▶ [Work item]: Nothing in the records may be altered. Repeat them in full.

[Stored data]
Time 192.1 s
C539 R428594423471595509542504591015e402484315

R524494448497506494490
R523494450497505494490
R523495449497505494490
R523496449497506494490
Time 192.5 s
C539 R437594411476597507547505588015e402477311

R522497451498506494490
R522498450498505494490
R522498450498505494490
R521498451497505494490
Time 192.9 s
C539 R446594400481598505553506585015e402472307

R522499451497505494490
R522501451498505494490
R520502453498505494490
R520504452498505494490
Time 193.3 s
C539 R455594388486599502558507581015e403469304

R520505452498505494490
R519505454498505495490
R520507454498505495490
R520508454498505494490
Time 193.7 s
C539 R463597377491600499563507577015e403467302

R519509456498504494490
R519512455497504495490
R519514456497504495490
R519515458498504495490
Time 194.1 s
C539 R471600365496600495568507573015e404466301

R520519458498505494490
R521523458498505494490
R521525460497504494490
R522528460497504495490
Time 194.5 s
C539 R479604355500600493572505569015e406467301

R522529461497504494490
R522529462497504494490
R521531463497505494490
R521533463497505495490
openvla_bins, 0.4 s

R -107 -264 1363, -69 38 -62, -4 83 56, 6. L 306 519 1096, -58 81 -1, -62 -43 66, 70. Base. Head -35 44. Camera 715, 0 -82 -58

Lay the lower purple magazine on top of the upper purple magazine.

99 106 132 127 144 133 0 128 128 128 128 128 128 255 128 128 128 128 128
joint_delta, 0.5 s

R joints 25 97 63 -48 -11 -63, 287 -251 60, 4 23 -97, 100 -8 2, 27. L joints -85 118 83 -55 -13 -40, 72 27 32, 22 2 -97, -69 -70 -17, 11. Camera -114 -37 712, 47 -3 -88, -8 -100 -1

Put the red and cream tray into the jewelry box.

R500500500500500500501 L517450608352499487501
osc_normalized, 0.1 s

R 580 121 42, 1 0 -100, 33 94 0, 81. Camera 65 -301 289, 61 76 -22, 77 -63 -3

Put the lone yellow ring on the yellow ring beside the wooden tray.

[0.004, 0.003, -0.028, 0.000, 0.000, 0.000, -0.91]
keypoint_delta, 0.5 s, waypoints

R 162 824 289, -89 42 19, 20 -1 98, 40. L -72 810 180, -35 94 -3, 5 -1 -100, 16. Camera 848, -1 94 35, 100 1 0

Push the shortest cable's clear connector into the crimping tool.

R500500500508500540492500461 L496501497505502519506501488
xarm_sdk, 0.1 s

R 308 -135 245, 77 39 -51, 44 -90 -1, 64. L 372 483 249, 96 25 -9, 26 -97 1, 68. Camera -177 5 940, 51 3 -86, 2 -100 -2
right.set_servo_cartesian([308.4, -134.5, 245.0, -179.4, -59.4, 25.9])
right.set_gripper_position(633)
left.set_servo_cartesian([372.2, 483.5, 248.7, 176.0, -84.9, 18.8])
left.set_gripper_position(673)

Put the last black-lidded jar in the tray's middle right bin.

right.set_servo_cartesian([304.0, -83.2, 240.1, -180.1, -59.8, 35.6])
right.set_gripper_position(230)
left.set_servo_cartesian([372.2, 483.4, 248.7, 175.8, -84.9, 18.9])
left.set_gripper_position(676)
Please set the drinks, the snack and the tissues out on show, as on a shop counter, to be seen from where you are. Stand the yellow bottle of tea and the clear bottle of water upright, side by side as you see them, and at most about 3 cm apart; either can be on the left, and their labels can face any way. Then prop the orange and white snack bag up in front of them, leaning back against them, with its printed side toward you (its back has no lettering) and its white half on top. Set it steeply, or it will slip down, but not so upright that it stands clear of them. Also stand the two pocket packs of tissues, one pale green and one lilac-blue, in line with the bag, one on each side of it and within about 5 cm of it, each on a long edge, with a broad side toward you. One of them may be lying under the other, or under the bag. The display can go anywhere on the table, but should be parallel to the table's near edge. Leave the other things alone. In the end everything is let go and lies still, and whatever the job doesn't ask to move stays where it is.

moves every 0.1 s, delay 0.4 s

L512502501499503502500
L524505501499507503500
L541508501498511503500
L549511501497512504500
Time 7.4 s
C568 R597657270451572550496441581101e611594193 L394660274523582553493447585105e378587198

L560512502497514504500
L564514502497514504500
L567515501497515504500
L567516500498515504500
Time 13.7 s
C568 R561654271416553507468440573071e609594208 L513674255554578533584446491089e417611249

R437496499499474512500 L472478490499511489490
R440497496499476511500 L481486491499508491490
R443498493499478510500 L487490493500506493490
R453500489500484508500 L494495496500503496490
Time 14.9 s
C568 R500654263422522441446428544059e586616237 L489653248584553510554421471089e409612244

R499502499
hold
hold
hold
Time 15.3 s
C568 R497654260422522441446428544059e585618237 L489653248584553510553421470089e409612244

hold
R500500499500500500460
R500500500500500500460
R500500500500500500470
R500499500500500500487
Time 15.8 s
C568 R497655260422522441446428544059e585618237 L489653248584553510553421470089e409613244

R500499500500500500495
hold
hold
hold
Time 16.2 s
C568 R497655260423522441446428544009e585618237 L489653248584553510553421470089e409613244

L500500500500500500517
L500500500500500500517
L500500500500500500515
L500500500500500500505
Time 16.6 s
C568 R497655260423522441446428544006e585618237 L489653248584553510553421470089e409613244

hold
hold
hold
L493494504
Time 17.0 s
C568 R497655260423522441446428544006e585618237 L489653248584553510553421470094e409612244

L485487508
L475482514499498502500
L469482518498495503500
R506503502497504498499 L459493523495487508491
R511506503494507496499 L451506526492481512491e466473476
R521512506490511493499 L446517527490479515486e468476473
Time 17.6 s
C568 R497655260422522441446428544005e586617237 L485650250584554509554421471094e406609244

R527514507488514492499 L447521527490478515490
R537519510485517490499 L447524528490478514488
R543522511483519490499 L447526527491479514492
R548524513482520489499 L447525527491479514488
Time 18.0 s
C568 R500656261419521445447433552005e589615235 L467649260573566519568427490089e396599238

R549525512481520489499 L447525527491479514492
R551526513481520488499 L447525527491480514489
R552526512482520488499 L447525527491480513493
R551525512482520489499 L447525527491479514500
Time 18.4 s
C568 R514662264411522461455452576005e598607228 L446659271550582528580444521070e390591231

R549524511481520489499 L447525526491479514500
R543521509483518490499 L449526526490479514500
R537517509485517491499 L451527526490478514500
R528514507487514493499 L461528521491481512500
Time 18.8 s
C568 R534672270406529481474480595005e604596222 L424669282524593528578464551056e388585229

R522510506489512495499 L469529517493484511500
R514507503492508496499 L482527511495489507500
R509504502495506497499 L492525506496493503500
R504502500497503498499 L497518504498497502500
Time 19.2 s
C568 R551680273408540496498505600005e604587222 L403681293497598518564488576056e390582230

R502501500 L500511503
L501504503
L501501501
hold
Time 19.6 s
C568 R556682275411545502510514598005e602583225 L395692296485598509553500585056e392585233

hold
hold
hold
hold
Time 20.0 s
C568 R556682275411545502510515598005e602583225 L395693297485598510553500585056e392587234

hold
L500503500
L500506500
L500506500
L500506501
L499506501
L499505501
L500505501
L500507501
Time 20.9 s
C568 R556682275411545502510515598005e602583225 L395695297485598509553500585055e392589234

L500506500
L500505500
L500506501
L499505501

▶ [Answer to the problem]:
Time 192.1 s
C539 R428594423471595509542504591015e402484315

R524494448497506494490
R523494450497505494490
R523495449497505494490
R523496449497506494490
Time 192.5 s
C539 R437594411476597507547505588015e402477311

R522497451498506494490
R522498450498505494490
R522498450498505494490
R521498451497505494490
Time 192.9 s
C539 R446594400481598505553506585015e402472307

R522499451497505494490
R522501451498505494490
R520502453498505494490
R520504452498505494490
Time 193.3 s
C539 R455594388486599502558507581015e403469304

R520505452498505494490
R519505454498505495490
R520507454498505495490
R520508454498505494490
Time 193.7 s
C539 R463597377491600499563507577015e403467302

R519509456498504494490
R519512455497504495490
R519514456497504495490
R519515458498504495490
Time 194.1 s
C539 R471600365496600495568507573015e404466301

R520519458498505494490
R521523458498505494490
R521525460497504494490
R522528460497504495490
Time 194.5 s
C539 R479604355500600493572505569015e406467301

R522529461497504494490
R522529462497504494490
R521531463497505494490
R521533463497505495490
openvla_bins, 0.4 s

R -107 -264 1363, -69 38 -62, -4 83 56, 6. L 306 519 1096, -58 81 -1, -62 -43 66, 70. Base. Head -35 44. Camera 715, 0 -82 -58

Lay the lower purple magazine on top of the upper purple magazine.

99 106 132 127 144 133 0 128 128 128 128 128 128 255 128 128 128 128 128
joint_delta, 0.5 s

R joints 25 97 63 -48 -11 -63, 287 -251 60, 4 23 -97, 100 -8 2, 27. L joints -85 118 83 -55 -13 -40, 72 27 32, 22 2 -97, -69 -70 -17, 11. Camera -114 -37 712, 47 -3 -88, -8 -100 -1

Put the red and cream tray into the jewelry box.

R500500500500500500501 L517450608352499487501
osc_normalized, 0.1 s

R 580 121 42, 1 0 -100, 33 94 0, 81. Camera 65 -301 289, 61 76 -22, 77 -63 -3

Put the lone yellow ring on the yellow ring beside the wooden tray.

[0.004, 0.003, -0.028, 0.000, 0.000, 0.000, -0.91]
keypoint_delta, 0.5 s, waypoints

R 162 824 289, -89 42 19, 20 -1 98, 40. L -72 810 180, -35 94 -3, 5 -1 -100, 16. Camera 848, -1 94 35, 100 1 0

Push the shortest cable's clear connector into the crimping tool.

R500500500508500540492500461 L496501497505502519506501488
xarm_sdk, 0.1 s

R 308 -135 245, 77 39 -51, 44 -90 -1, 64. L 372 483 249, 96 25 -9, 26 -97 1, 68. Camera -177 5 940, 51 3 -86, 2 -100 -2
right.set_servo_cartesian([308.4, -134.5, 245.0, -179.4, -59.4, 25.9])
right.set_gripper_position(633)
left.set_servo_cartesian([372.2, 483.5, 248.7, 176.0, -84.9, 18.8])
left.set_gripper_position(673)

Put the last black-lidded jar in the tray's middle right bin.

right.set_servo_cartesian([304.0, -83.2, 240.1, -180.1, -59.8, 35.6])
right.set_gripper_position(230)
left.set_servo_cartesian([372.2, 483.4, 248.7, 175.8, -84.9, 18.9])
left.set_gripper_position(676)
Please set the drinks, the snack and the tissues out on show, as on a shop counter, to be seen from where you are. Stand the yellow bottle of tea and the clear bottle of water upright, side by side as you see them, and at most about 3 cm apart; either can be on the left, and their labels can face any way. Then prop the orange and white snack bag up in front of them, leaning back against them, with its printed side toward you (its back has no lettering) and its white half on top. Set it steeply, or it will slip down, but not so upright that it stands clear of them. Also stand the two pocket packs of tissues, one pale green and one lilac-blue, in line with the bag, one on each side of it and within about 5 cm of it, each on a long edge, with a broad side toward you. One of them may be lying under the other, or under the bag. The display can go anywhere on the table, but should be parallel to the table's near edge. Leave the other things alone. In the end everything is let go and lies still, and whatever the job doesn't ask to move stays where it is.

moves every 0.1 s, delay 0.4 s

L512502501499503502500
L524505501499507503500
L541508501498511503500
L549511501497512504500
Time 7.4 s
C568 R597657270451572550496441581101e611594193 L394660274523582553493447585105e378587198

L560512502497514504500
L564514502497514504500
L567515501497515504500
L567516500498515504500
Time 13.7 s
C568 R561654271416553507468440573071e609594208 L513674255554578533584446491089e417611249

R437496499499474512500 L472478490499511489490
R440497496499476511500 L481486491499508491490
R443498493499478510500 L487490493500506493490
R453500489500484508500 L494495496500503496490
Time 14.9 s
C568 R500654263422522441446428544059e586616237 L489653248584553510554421471089e409612244

R499502499
hold
hold
hold
Time 15.3 s
C568 R497654260422522441446428544059e585618237 L489653248584553510553421470089e409612244

hold
R500500499500500500460
R500500500500500500460
R500500500500500500470
R500499500500500500487
Time 15.8 s
C568 R497655260422522441446428544059e585618237 L489653248584553510553421470089e409613244

R500499500500500500495
hold
hold
hold
Time 16.2 s
C568 R497655260423522441446428544009e585618237 L489653248584553510553421470089e409613244

L500500500500500500517
L500500500500500500517
L500500500500500500515
L500500500500500500505
Time 16.6 s
C568 R497655260423522441446428544006e585618237 L489653248584553510553421470089e409613244

hold
hold
hold
L493494504
Time 17.0 s
C568 R497655260423522441446428544006e585618237 L489653248584553510553421470094e409612244

L485487508
L475482514499498502500
L469482518498495503500
R506503502497504498499 L459493523495487508491
R511506503494507496499 L451506526492481512491e466473476
R521512506490511493499 L446517527490479515486e468476473
Time 17.6 s
C568 R497655260422522441446428544005e586617237 L485650250584554509554421471094e406609244

R527514507488514492499 L447521527490478515490
R537519510485517490499 L447524528490478514488
R543522511483519490499 L447526527491479514492
R548524513482520489499 L447525527491479514488
Time 18.0 s
C568 R500656261419521445447433552005e589615235 L467649260573566519568427490089e396599238

R549525512481520489499 L447525527491479514492
R551526513481520488499 L447525527491480514489
R552526512482520488499 L447525527491480513493
R551525512482520489499 L447525527491479514500
Time 18.4 s
C568 R514662264411522461455452576005e598607228 L446659271550582528580444521070e390591231

R549524511481520489499 L447525526491479514500
R543521509483518490499 L449526526490479514500
R537517509485517491499 L451527526490478514500
R528514507487514493499 L461528521491481512500
Time 18.8 s
C568 R534672270406529481474480595005e604596222 L424669282524593528578464551056e388585229

R522510506489512495499 L469529517493484511500
R514507503492508496499 L482527511495489507500
R509504502495506497499 L492525506496493503500
R504502500497503498499 L497518504498497502500
Time 19.2 s
C568 R551680273408540496498505600005e604587222 L403681293497598518564488576056e390582230

R502501500 L500511503
L501504503
L501501501
hold
Time 19.6 s
C568 R556682275411545502510514598005e602583225 L395692296485598509553500585056e392585233

hold
hold
hold
hold
Time 20.0 s
C568 R556682275411545502510515598005e602583225 L395693297485598510553500585056e392587234

hold
L500503500
L500506500
L500506500
L500506501
L499506501
L499505501
L500505501
L500507501
Time 20.9 s
C568 R556682275411545502510515598005e602583225 L395695297485598509553500585055e392589234

L500506500
L500505500
L500506501
L499505501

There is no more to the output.